Otros álbumes que últimamente se han visto por la lista son ‘Licensed to III’ de Beastie Boys, ‘The Very Best Of The Beach Boys’, ‘Achtung Baby’ de U2, ‘The Greatest Hits’ de Whitney o ‘The Greatest Hits’ de Fleetwood Mac, todos ellos a precio de risa. Algo parecido sucede en España, donde ’30 años de reinado’ de Alaska ha vuelto a la lista desde que vale 4,99 euros en iTunes (esta semana top 21).
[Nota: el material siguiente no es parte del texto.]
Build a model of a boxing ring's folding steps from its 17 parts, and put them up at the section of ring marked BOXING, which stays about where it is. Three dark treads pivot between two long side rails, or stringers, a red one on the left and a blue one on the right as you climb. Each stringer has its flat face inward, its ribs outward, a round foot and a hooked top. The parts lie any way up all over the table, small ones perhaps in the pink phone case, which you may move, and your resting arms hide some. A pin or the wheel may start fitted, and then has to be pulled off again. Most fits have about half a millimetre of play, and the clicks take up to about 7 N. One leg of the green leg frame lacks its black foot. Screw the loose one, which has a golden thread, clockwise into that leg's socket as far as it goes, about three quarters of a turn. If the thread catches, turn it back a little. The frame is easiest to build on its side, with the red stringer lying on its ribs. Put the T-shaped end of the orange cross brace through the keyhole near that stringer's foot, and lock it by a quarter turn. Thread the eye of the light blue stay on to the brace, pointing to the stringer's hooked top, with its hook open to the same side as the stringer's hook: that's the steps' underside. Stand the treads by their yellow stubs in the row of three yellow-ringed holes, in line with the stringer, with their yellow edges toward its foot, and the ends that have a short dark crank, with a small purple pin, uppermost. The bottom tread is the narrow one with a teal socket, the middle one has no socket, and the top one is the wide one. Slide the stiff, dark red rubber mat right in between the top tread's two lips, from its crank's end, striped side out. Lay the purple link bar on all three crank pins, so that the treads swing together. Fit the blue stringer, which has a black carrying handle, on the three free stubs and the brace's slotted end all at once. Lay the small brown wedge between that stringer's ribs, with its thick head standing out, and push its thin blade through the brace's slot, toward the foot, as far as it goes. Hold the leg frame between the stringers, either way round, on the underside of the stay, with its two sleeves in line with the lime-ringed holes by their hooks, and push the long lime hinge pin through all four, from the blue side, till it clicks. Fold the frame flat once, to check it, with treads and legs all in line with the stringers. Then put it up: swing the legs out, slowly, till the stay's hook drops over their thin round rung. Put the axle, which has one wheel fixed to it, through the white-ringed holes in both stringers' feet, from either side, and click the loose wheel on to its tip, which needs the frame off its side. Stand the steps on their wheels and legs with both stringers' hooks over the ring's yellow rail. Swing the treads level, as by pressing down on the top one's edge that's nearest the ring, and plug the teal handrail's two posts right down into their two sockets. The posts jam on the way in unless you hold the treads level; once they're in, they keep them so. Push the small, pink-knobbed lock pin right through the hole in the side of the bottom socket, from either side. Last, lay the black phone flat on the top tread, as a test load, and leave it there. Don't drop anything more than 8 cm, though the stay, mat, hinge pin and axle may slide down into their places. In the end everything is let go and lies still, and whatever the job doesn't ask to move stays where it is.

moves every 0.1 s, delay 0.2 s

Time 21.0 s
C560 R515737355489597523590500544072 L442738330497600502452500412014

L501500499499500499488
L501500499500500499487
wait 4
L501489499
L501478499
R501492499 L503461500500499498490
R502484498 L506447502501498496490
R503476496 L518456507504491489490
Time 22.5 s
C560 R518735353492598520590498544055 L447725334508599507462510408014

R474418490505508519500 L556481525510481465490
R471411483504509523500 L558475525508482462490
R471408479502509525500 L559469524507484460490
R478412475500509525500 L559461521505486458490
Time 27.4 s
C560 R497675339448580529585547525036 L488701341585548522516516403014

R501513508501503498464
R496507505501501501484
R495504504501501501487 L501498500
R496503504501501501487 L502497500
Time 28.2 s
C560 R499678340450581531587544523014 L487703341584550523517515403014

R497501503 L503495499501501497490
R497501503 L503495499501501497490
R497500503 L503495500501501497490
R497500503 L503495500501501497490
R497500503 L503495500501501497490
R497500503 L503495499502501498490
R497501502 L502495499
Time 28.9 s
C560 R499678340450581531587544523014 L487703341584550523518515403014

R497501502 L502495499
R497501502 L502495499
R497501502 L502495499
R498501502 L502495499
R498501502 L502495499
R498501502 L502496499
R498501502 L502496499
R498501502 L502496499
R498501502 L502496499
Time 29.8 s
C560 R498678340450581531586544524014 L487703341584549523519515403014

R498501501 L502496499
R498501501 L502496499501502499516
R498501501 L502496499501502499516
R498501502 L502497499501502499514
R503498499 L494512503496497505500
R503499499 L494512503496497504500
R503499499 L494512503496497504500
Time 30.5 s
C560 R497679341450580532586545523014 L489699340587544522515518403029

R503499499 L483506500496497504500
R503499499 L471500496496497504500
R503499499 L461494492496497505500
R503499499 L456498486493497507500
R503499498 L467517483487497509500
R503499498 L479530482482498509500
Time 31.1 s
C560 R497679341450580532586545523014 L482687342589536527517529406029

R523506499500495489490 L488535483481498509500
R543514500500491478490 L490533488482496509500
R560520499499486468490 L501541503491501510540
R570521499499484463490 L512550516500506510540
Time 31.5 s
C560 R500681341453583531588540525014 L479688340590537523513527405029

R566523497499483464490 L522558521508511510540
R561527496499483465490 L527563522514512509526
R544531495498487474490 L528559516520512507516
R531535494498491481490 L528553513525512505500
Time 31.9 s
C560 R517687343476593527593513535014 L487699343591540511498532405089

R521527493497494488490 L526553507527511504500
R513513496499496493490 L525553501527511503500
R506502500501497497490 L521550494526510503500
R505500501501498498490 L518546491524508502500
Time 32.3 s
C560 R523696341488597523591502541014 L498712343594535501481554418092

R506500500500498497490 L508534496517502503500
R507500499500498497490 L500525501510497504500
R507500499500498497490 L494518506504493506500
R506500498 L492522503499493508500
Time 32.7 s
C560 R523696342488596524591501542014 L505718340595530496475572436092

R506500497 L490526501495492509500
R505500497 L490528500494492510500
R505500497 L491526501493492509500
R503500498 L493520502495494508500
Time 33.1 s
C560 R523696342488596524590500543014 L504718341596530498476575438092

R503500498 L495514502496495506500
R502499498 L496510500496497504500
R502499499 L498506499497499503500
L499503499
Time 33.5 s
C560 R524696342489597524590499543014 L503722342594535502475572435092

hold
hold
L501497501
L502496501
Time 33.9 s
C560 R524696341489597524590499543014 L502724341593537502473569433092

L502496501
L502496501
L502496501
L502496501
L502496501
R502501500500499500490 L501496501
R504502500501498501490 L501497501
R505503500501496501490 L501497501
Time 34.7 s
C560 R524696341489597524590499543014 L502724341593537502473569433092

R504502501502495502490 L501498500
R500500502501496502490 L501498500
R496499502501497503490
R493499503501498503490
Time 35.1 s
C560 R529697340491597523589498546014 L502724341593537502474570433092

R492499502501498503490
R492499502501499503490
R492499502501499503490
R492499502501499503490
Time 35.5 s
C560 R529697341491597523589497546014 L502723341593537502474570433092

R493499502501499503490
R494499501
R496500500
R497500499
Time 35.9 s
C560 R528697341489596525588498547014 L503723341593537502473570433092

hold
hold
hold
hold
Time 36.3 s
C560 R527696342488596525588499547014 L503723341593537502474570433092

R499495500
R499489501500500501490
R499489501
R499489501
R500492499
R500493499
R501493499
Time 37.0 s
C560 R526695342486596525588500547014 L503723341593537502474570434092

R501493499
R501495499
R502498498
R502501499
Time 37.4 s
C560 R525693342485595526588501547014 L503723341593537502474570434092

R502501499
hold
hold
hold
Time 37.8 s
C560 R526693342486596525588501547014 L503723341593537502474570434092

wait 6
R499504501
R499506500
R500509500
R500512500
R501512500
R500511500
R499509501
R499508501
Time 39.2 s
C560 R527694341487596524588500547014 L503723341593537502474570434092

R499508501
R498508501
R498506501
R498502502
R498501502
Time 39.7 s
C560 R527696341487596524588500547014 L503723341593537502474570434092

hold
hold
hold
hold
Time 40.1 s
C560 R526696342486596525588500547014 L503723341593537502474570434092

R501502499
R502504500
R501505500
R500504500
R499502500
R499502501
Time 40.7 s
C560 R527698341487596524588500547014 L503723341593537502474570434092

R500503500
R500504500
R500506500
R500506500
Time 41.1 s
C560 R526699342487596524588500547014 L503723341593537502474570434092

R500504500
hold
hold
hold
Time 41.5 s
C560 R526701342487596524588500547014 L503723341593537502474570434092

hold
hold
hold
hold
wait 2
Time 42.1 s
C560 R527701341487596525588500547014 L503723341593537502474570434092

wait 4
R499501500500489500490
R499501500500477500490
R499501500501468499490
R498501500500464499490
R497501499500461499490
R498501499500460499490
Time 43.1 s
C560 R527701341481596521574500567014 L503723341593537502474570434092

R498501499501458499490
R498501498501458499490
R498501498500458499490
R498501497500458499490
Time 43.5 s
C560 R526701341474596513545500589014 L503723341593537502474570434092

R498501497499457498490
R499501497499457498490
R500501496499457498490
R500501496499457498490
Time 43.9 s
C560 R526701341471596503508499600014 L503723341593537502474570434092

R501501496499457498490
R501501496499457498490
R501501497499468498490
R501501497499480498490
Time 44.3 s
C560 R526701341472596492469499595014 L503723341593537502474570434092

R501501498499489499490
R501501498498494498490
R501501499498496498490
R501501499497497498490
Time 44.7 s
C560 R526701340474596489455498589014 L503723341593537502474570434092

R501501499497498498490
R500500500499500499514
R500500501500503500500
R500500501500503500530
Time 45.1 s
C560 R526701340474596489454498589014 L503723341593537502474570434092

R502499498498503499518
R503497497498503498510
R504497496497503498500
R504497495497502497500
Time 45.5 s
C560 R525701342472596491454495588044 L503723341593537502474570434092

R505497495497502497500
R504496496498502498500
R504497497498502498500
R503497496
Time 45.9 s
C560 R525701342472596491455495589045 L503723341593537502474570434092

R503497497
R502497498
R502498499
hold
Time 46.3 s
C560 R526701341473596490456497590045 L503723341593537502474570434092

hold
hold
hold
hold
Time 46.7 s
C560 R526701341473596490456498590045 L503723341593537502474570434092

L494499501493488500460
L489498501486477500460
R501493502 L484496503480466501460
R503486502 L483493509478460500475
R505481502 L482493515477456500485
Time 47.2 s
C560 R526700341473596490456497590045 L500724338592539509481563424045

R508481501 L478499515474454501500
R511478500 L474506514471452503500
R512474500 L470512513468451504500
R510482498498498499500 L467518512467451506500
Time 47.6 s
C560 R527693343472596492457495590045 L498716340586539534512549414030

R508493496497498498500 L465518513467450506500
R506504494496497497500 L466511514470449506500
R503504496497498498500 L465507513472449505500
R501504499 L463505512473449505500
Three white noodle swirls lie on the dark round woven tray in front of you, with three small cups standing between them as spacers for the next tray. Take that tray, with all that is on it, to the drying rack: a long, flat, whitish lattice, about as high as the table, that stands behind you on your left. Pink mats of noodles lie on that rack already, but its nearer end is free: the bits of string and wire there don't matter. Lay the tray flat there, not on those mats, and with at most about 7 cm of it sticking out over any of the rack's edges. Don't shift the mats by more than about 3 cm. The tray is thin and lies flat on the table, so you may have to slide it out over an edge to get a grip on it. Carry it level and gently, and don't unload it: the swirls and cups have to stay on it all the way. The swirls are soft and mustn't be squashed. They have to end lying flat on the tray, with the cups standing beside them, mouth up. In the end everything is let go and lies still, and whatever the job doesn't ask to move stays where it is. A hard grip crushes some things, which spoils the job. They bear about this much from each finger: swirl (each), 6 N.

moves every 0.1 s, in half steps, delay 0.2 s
Igualmente, en Amazon.es es habitual encontrar CD’s a 4,95 o poco más, como es el caso de algunos lanzamientos de Metallica, Arcade Fire o Paul Simon.

Contra todo esto, es difícil que las novedades a precio «normal» puedan competir. En el mayor extremo encontramos el disco de Lana del Rey. ‘Born To Die‘ es el disco editado en 2012 más vendido en el mundo, pero para hacernos con su vinilo en Fnac tendríamos que pagar 37,99 euros (28,99 en El Corte Inglés). ¿Quién puede permitirse esta locura, además ahora que sabemos que habrá «Paradise version» para Navidad? Con este panorama, es normal que el público prefiera consumir discos viejos que nuevos, aunque igual no es sólo una cuestión de novedades contra series medias. El número 1 inamovible en España es ‘En acústico’ de Pablo Alborán, cuyo CD se vende más barato de lo habitual, a 10,99 (Fnac); mientras que el número 1 en Reino Unido, el disco de Pnau vs Elton John, se vende en oferta desde su primera semana en HMV: 6 libras.